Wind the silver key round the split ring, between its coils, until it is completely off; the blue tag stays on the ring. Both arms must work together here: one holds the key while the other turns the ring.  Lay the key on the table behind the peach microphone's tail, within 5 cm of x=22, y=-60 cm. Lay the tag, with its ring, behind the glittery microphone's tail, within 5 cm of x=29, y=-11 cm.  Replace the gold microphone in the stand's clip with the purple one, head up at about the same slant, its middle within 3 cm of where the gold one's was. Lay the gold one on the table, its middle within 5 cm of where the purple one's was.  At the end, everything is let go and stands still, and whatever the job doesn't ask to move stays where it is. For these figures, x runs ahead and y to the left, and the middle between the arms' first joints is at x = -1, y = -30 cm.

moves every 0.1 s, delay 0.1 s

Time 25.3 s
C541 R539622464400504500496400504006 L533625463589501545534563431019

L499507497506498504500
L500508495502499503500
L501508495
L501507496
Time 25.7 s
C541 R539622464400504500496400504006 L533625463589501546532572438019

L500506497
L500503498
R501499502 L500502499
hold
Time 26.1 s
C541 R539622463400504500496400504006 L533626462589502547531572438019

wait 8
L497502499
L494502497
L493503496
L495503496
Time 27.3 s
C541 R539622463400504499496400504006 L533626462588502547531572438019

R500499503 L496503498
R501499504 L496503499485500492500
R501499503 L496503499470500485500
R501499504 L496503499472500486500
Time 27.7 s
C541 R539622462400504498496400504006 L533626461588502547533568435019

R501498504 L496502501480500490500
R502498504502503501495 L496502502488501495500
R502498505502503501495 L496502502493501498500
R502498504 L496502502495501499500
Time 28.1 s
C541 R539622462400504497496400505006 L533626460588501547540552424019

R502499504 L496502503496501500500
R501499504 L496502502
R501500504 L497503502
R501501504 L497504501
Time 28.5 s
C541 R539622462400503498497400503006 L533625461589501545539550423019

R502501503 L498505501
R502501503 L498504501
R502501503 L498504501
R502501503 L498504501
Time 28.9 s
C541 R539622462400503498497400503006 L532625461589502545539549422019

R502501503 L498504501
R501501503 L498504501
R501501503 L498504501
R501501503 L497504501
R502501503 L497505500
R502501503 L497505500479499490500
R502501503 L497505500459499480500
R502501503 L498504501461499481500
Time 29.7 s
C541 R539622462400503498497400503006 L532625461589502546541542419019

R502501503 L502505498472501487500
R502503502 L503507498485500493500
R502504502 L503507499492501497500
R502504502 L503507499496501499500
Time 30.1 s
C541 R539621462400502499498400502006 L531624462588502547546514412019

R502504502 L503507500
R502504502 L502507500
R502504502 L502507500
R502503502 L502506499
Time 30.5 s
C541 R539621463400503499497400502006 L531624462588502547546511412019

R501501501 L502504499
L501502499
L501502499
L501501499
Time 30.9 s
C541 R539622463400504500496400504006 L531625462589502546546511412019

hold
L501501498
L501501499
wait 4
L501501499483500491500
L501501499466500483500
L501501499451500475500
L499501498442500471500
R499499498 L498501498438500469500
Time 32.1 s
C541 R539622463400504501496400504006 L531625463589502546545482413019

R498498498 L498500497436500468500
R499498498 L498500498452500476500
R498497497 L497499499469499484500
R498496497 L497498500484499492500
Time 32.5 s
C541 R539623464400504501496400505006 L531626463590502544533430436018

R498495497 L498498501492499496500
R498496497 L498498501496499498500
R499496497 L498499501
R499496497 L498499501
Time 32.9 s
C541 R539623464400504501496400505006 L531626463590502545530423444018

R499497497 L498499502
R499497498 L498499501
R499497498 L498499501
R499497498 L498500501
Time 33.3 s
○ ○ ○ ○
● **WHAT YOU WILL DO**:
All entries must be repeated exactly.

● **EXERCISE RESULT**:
Wind the silver key round the split ring, between its coils, until it is completely off; the blue tag stays on the ring. Both arms must work together here: one holds the key while the other turns the ring.  Lay the key on the table behind the peach microphone's tail, within 5 cm of x=22, y=-60 cm. Lay the tag, with its ring, behind the glittery microphone's tail, within 5 cm of x=29, y=-11 cm.  Replace the gold microphone in the stand's clip with the purple one, head up at about the same slant, its middle within 3 cm of where the gold one's was. Lay the gold one on the table, its middle within 5 cm of where the purple one's was.  At the end, everything is let go and stands still, and whatever the job doesn't ask to move stays where it is. For these figures, x runs ahead and y to the left, and the middle between the arms' first joints is at x = -1, y = -30 cm.

moves every 0.1 s, delay 0.1 s

Time 25.3 s
C541 R539622464400504500496400504006 L533625463589501545534563431019

L499507497506498504500
L500508495502499503500
L501508495
L501507496
Time 25.7 s
C541 R539622464400504500496400504006 L533625463589501546532572438019

L500506497
L500503498
R501499502 L500502499
hold
Time 26.1 s
C541 R539622463400504500496400504006 L533626462589502547531572438019

wait 8
L497502499
L494502497
L493503496
L495503496
Time 27.3 s
C541 R539622463400504499496400504006 L533626462588502547531572438019

R500499503 L496503498
R501499504 L496503499485500492500
R501499503 L496503499470500485500
R501499504 L496503499472500486500
Time 27.7 s
C541 R539622462400504498496400504006 L533626461588502547533568435019

R501498504 L496502501480500490500
R502498504502503501495 L496502502488501495500
R502498505502503501495 L496502502493501498500
R502498504 L496502502495501499500
Time 28.1 s
C541 R539622462400504497496400505006 L533626460588501547540552424019

R502499504 L496502503496501500500
R501499504 L496502502
R501500504 L497503502
R501501504 L497504501
Time 28.5 s
C541 R539622462400503498497400503006 L533625461589501545539550423019

R502501503 L498505501
R502501503 L498504501
R502501503 L498504501
R502501503 L498504501
Time 28.9 s
C541 R539622462400503498497400503006 L532625461589502545539549422019

R502501503 L498504501
R501501503 L498504501
R501501503 L498504501
R501501503 L497504501
R502501503 L497505500
R502501503 L497505500479499490500
R502501503 L497505500459499480500
R502501503 L498504501461499481500
Time 29.7 s
C541 R539622462400503498497400503006 L532625461589502546541542419019

R502501503 L502505498472501487500
R502503502 L503507498485500493500
R502504502 L503507499492501497500
R502504502 L503507499496501499500
Time 30.1 s
C541 R539621462400502499498400502006 L531624462588502547546514412019

R502504502 L503507500
R502504502 L502507500
R502504502 L502507500
R502503502 L502506499
Time 30.5 s
C541 R539621463400503499497400502006 L531624462588502547546511412019

R501501501 L502504499
L501502499
L501502499
L501501499
Time 30.9 s
C541 R539622463400504500496400504006 L531625462589502546546511412019

hold
L501501498
L501501499
wait 4
L501501499483500491500
L501501499466500483500
L501501499451500475500
L499501498442500471500
R499499498 L498501498438500469500
Time 32.1 s
C541 R539622463400504501496400504006 L531625463589502546545482413019

R498498498 L498500497436500468500
R499498498 L498500498452500476500
R498497497 L497499499469499484500
R498496497 L497498500484499492500
Time 32.5 s
C541 R539623464400504501496400505006 L531626463590502544533430436018

R498495497 L498498501492499496500
R498496497 L498498501496499498500
R499496497 L498499501
R499496497 L498499501
Time 32.9 s
C541 R539623464400504501496400505006 L531626463590502545530423444018

R499497497 L498499502
R499497498 L498499501
R499497498 L498499501
R499497498 L498500501
Time 33.3 s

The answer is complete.